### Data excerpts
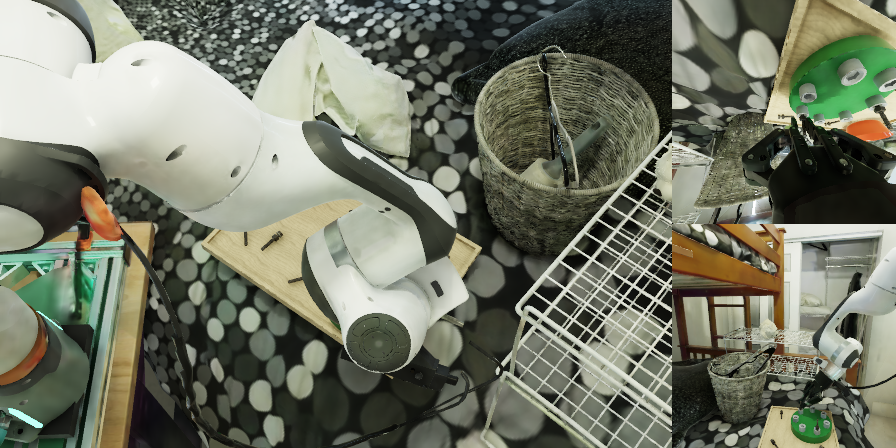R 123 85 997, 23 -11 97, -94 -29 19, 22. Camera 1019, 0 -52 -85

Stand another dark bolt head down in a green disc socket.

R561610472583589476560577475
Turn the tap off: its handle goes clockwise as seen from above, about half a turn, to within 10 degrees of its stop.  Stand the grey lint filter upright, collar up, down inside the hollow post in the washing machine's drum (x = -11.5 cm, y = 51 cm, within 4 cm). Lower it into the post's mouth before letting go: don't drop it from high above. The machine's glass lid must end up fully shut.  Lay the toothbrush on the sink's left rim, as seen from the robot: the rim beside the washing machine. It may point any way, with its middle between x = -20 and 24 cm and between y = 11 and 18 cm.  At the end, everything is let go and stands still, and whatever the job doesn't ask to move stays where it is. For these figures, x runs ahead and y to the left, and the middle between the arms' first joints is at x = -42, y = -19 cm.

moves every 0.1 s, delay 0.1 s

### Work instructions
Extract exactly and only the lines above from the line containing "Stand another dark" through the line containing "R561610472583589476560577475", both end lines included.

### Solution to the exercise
Stand another dark bolt head down in a green disc socket.

R561610472583589476560577475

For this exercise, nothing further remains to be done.